ロックウェル社は10億US$$を投資し、PTC社の株式の8.4%を取得し、戦略的提携を開始した。
初期のシミュレーション・ソフトウェアMSCは、スウェーデンの計測機器会社ヘキサゴンに買収された。
ソフトウェアとハードウェアで利益を得る時代は過去のものとなった。
ソフトウェアの投入によって、かつては薄利だった従来のハードウェアの利益が、サーバーのように厚くなっている。

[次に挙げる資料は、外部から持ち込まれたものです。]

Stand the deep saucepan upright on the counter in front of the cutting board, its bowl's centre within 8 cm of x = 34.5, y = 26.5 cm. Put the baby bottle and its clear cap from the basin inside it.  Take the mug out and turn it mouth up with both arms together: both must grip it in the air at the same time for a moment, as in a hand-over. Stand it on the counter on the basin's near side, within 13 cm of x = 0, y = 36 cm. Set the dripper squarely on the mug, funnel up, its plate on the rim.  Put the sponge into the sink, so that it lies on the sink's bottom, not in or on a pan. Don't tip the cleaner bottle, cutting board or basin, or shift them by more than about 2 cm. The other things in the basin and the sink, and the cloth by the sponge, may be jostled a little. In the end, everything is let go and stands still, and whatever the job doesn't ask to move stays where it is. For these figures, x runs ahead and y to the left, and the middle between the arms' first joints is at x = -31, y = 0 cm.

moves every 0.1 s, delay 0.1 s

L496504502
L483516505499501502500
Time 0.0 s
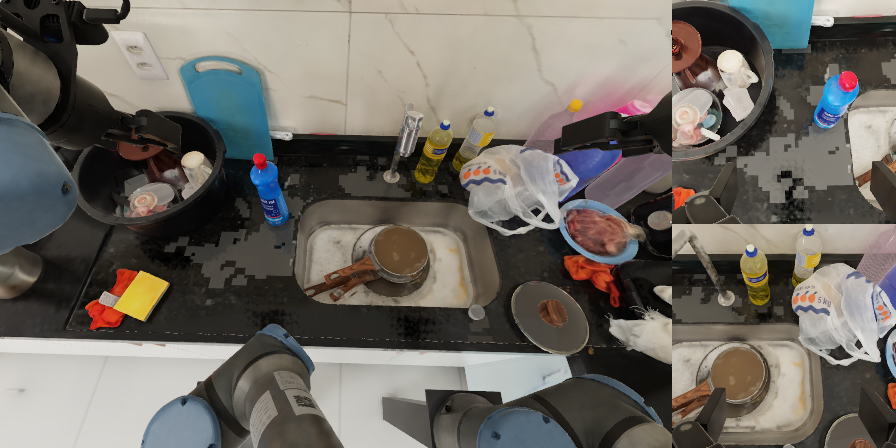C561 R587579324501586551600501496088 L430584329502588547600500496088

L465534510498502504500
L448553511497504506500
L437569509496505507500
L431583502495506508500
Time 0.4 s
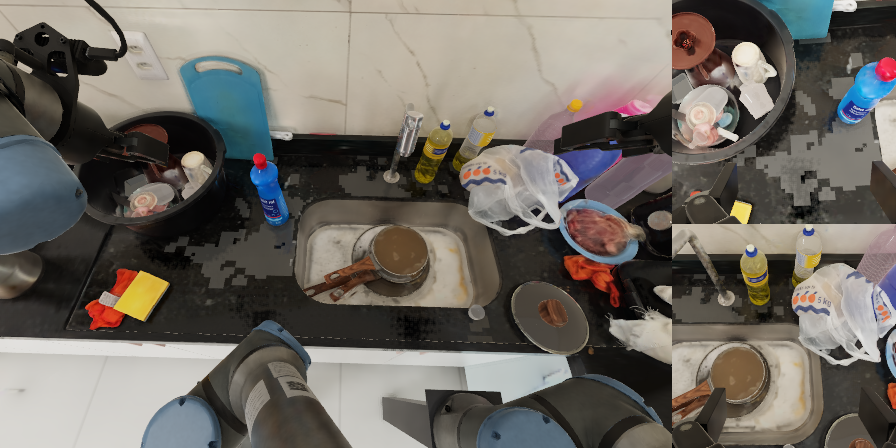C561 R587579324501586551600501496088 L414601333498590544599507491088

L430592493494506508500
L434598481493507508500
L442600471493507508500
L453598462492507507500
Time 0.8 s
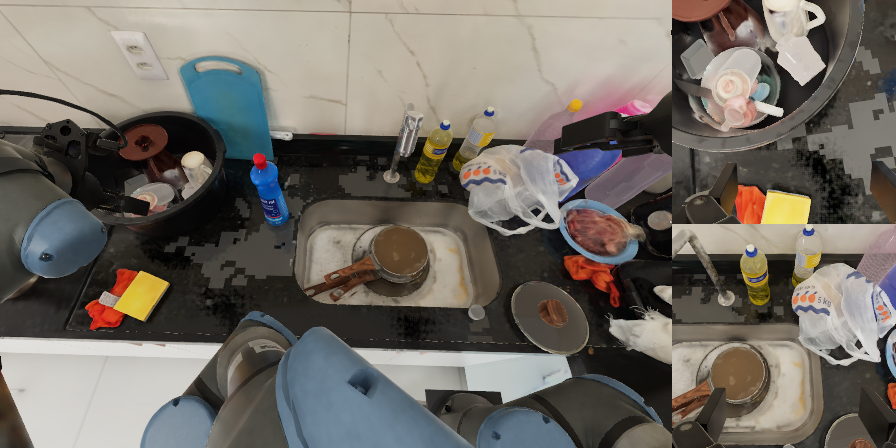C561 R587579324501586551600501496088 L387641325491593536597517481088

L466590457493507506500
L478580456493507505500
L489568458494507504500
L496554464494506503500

システム間の境界はなくなりつつあり、従来の機械設計とシミュレーションのCAD/CAM/CAEソフトウェア、電子設計自動化ソフトウェアEDA、製造実行システムMESやヒューマン・マシン・インターフェースHMIなどのその他のソフトウェアの融合につながっている。
ソフトウェアのユビキタスは、この変革の鍵である。
インダストリアル・インターネットの背後では、ソフトウェアが主役だ。
機械とデータの価値を解き放つことができるのはソフトウェアだけだ。
もはや単なるツール群ではなく、業界のゲームチェンジャーなのだ。
ユビキタスでありながら目に見えない、これが産業用ソフトウェアの未来かもしれない。
しかし、スマート・マニュファクチャリングとインダストリアル・インターネットの台頭は、この無形の基盤の上にこそ築かれるのである。
無形とは何か?
空気は無形のものだが、生命の存在を支配している。
ツールとしての産業用ソフトウェアの記憶は徐々に薄れつつある。
PLMベンダーをCADだけ、CAEだけと分類するのは難しくなっています。
小さな市場だが、業界では極めて重要な役割を担っている。
小さく、一見取るに足らないように見えるが、この目に見えない産業用ソフトウェアは、未来の産業の方向性を牽引し、新興産業の新たな底力となっている。